Dalmatian Italian actress (1926–2008)

Xenia Valderi (21 January 1926 – 3 November 2008) was a Dalmatian Italian actress.

==Early life==
The daughter of a Dalmatian Italian father and German mother, Xenia Valderi (née Valdameri) was born at Split in today's Croatia.
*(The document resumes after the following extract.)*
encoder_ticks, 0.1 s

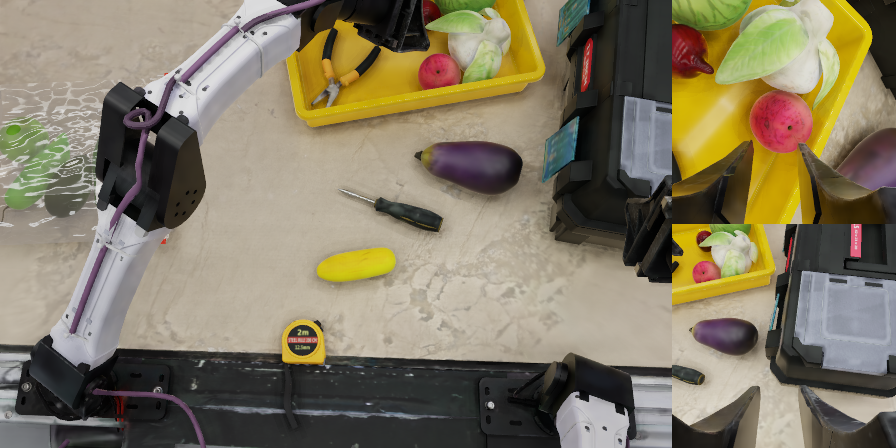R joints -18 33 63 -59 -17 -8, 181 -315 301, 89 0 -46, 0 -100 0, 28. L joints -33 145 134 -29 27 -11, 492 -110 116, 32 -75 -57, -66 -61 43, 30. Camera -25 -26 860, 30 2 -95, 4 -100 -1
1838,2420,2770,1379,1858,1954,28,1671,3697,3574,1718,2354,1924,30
She moved to Rome as a young woman after World War II, for a career in acting.

==Career==
Xenia Valderi (she used a shorter version of her original surname) appeared regularly in Italian films of the 1950s and 1960s, including Gianni Puccini's The Captain of Venice (1951), Mario Amendola and Ruggero Maccari's Il tallone di Achille (1952), Carlo Borghesio's The Steel Rope (1953), Luigi Comencini's La valigia dei sogni (1953), Luigi Zampa's Woman of Rome (1954) with Gina Lollabrigida, Lionello De Felice's Too Young for Love (1955), De Felice's Desperate Farewell (1955), Federico Fellini's Il Bidone (1955), De Felice's 100 Years of Love (1954), Mario Mattoli's Move and I'll Shoot (1958), Mattoli's Non perdiamo la testa (1959), Lucio Fulci's The Swindlers (1963), Michelangelo Antonioni's Red Desert (1964), with Monica Vitti and Richard Harris, and Ettore Maria Fizzarotti Mi vedrai tornare (1966). She was specialized in bourgeois, snobby and often scatterbrained characters. She was also featured in some Italian television programs and on the musical comedy stage.

==Personal life and death==
Xenia Valderi was said to be romantically involved with fellow actor Jacques Sernas in 1954.

Valderi died in Castelnuovo di Porto on 3 November 2008, at the age of 87.